June 2000: “Peace out, suckas! Here’s to never doing math EVER AGAIN!” I holler over my shoulder as the tires of my cobalt blue VW Beetle squeal out of the high school parking lot, the dulcet tones of Fatboy Slim ringing from my open windows. It’s true, as far as classes go; I’ll be an English major at a state university in the fall, where they’ll let me take bullshit courses like Oceanography for Dummies for “quantitative reasoning” credit. Geometry, algebra, graph paper: what use will any of that have for me in the future? I’m off to study stuff that’s truly relevant to the new millennium, like 17th-century pastoral poetry!
You can obviously see where this is going. Fast forward a decade and a half, and I’m a quilter. Here I am calculating seam allowances and yardage, using rulers to make half-square triangles and hexagons. My aptitude for math remains about the same; the seam ripper is my friend. And I’m not alone: there is no shortage of specialized rulers and templates for projects, all designed to help former English majors piece their tops with minimal measuring.
Enter Quilt Lab by Alexandra Winston (2014: C&T Publishing, Inc.). Created by a math teacher who geeks out on science-themed designs, this book is a perfect blend of left- and right-brain thinking. Winston’s on a mission to prove that math can actually make your life easier, and that science is beautiful. It’s also modern: Winston’s bold solids, alternative gridwork, and geometric shapes hit the sweet spot between graph paper and sewing machine. Quilt Lab features twelve projects, each inspired by a scientific concept or occurrence. Binary code, fractals, molecular bonds, camera apertures, and more all make an appearance, each with a little “study hall” blurb explaining the science behind it. Some of the designs are simple, while others are really quite complex. All are unabashedly geeky, and they’re awesome. As I thumbed through the pages, I kept thinking of all the scientists in my life and how these projects would make treasured gifts for them. With the rise of “geek chic” (it’s now cool to love chemistry and Star Trek), this book is fabulously on-trend.
For those of us who are mathematically challenged, Quilt Lab is pretty much measuring and cutting boot camp. There’s a brief section at the front going over the general principles of geometry, and then the more difficult projects incorporate those lessons into the cutting of complex shapes. (That molecular quilt on the cover? It’s PIECED, people. Pieced right into that quilt.) Thankfully, Winston includes tons of diagrams and explanations, and encourages us to dig out protractors and compasses and mark rulers with the correct angles. She also prints lots of helpful charts for future reference; did you know there’s a mathematical formula for making HSTs?!

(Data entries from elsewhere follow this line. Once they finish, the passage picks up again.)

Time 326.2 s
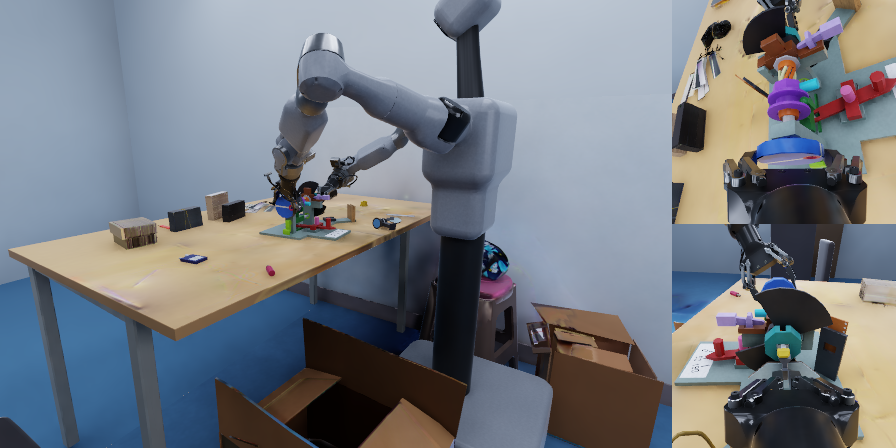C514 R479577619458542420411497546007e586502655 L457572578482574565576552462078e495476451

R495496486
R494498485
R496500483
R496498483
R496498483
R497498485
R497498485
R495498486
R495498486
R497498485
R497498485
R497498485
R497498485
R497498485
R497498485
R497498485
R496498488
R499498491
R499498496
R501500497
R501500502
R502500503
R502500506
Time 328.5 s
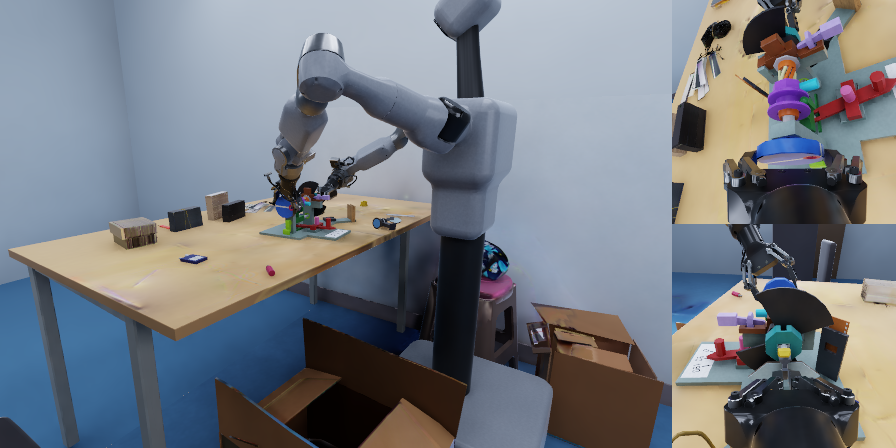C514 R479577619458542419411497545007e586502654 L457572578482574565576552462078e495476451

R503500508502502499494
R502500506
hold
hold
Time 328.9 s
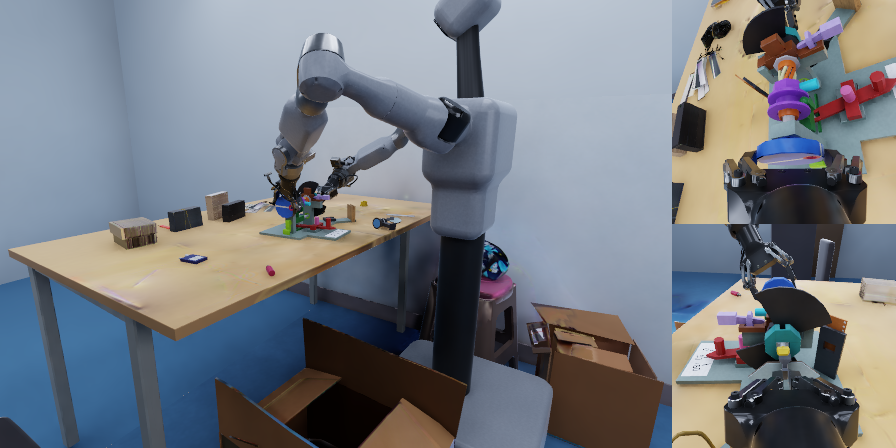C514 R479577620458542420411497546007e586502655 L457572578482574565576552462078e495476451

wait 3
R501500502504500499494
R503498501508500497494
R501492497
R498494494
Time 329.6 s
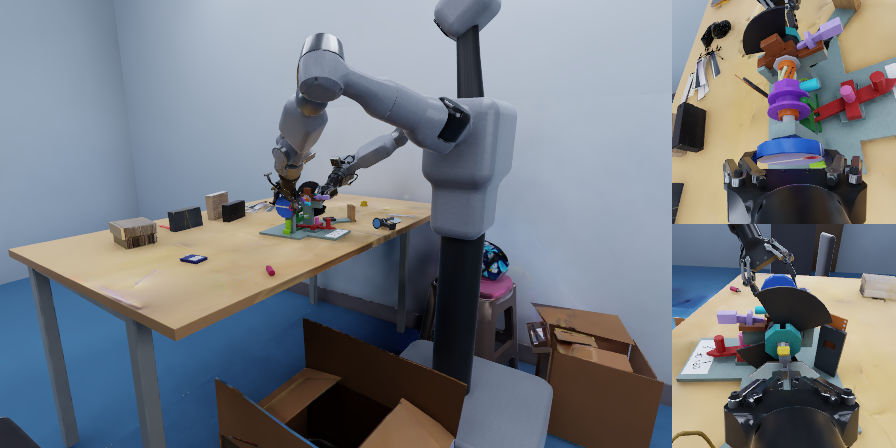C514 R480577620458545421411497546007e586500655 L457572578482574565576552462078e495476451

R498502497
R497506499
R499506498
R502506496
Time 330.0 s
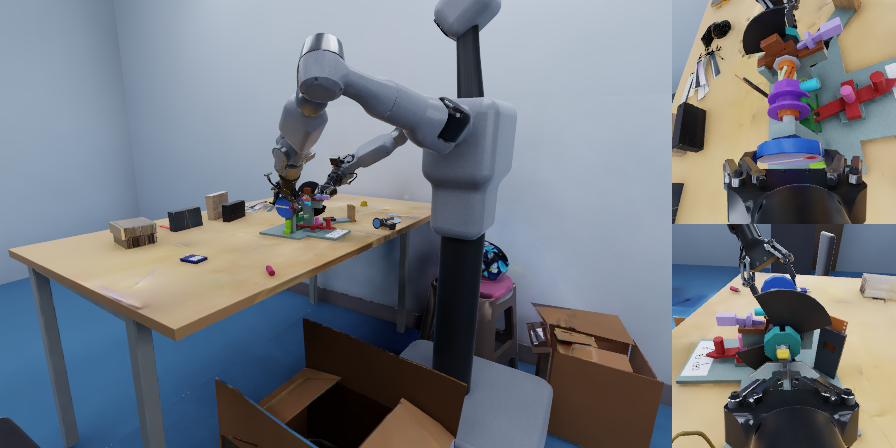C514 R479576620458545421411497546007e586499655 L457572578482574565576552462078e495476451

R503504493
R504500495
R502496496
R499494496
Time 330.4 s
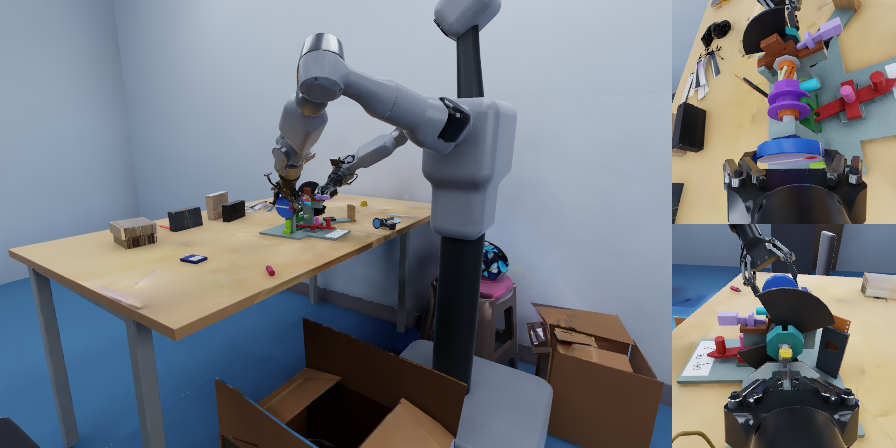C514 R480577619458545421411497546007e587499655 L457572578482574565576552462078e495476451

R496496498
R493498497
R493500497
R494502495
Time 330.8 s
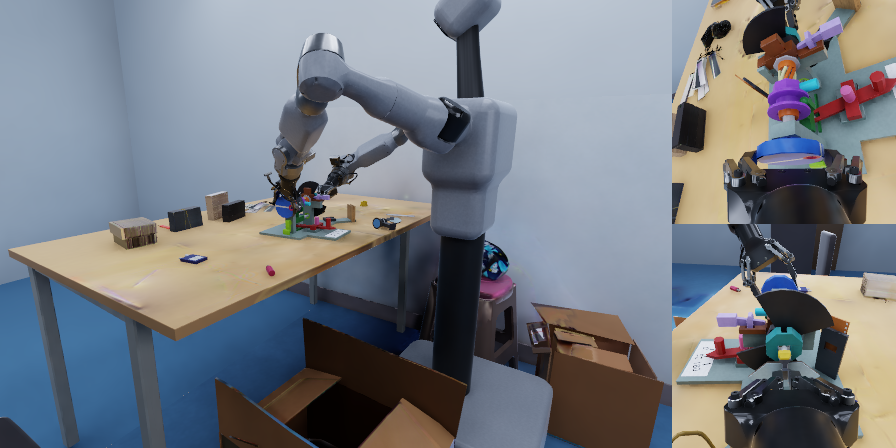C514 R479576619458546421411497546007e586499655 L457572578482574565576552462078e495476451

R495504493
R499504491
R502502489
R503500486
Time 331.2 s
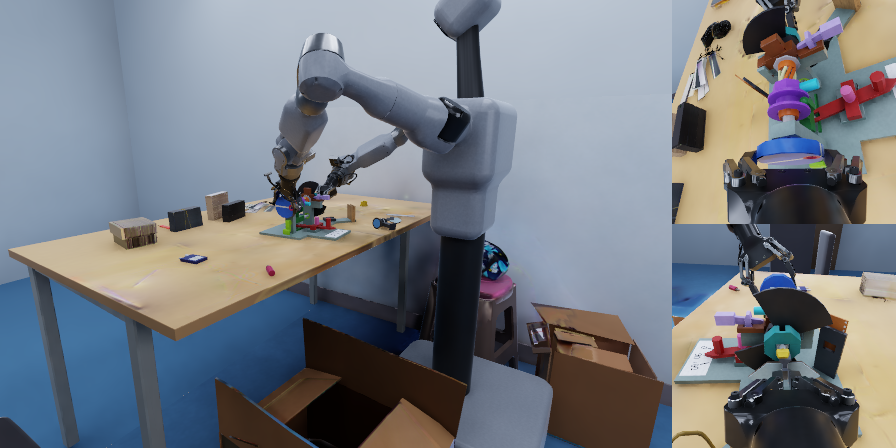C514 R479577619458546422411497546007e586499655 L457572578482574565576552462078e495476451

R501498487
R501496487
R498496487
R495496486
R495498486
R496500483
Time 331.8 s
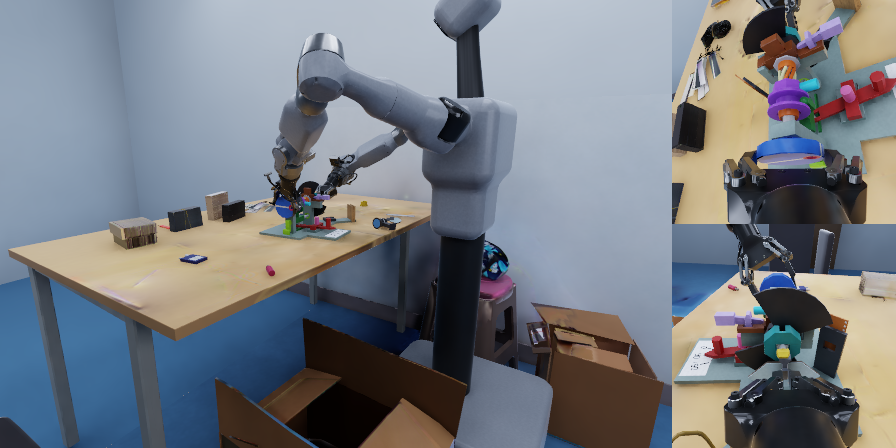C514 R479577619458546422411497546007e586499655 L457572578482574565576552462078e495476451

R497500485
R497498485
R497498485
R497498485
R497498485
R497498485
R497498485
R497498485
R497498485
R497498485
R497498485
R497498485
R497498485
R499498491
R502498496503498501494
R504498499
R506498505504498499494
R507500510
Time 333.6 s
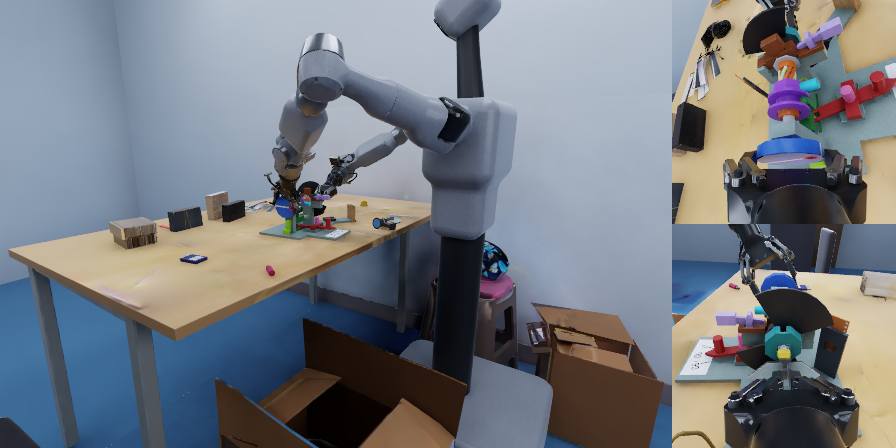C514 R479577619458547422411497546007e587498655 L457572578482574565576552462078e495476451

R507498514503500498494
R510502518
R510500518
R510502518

When I taught college English, I used to get students complaining about reading long articles. I’d tell them that the assignments were “English kale”: not the most fun to ingest, but healthy all the same. “That agony you feel as you’re reading?” I’d joke. “That’s your brain growing!” Winston’s book is healthy for those of us who are not naturally math people. I can feel my brain growing as I read about the scientific elements of these quilts, and it feels good to get a dose of geometry again now that I actually have a use for it. Thankfully, though, the kale is mixed up with lots of other tastier stuff. Quilt Lab: the mango-protein smoothie of quilt books. Yum!